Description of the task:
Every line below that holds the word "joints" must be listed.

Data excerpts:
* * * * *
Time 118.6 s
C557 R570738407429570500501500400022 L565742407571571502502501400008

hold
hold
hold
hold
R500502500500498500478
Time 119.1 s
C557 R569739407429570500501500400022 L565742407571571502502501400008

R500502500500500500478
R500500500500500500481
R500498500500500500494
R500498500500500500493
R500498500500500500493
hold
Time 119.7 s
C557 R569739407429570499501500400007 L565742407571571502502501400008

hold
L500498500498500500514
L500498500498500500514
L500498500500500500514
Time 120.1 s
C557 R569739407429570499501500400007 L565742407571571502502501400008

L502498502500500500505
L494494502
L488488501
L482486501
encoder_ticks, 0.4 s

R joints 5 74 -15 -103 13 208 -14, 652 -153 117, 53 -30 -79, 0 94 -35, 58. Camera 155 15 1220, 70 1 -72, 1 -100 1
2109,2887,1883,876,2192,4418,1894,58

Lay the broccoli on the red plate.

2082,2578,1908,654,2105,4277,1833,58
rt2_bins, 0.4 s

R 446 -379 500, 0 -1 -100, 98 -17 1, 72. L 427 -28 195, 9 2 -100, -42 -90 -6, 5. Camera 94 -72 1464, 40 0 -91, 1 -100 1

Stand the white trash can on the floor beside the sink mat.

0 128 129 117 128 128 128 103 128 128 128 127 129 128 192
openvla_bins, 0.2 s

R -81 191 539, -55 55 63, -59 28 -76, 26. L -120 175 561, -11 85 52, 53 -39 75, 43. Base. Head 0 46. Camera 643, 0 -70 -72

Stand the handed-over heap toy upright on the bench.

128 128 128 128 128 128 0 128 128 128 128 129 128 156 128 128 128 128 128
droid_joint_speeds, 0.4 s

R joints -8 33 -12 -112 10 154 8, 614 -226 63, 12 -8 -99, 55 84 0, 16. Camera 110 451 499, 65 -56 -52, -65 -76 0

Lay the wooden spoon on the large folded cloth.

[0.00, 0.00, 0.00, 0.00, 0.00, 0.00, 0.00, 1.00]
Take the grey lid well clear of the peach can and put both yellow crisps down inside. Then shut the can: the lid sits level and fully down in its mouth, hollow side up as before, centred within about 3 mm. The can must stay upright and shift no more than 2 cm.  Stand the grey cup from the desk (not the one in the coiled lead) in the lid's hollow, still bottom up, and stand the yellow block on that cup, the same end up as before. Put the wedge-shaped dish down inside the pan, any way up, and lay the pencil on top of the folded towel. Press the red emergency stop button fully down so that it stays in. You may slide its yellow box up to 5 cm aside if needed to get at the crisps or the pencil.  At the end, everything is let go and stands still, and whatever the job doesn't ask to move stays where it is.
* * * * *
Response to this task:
R joints 5 74 -15 -103 13 208 -14, 652 -153 117, 53 -30 -79, 0 94 -35, 58. Camera 155 15 1220, 70 1 -72, 1 -100 1
R joints -8 33 -12 -112 10 154 8, 614 -226 63, 12 -8 -99, 55 84 0, 16. Camera 110 451 499, 65 -56 -52, -65 -76 0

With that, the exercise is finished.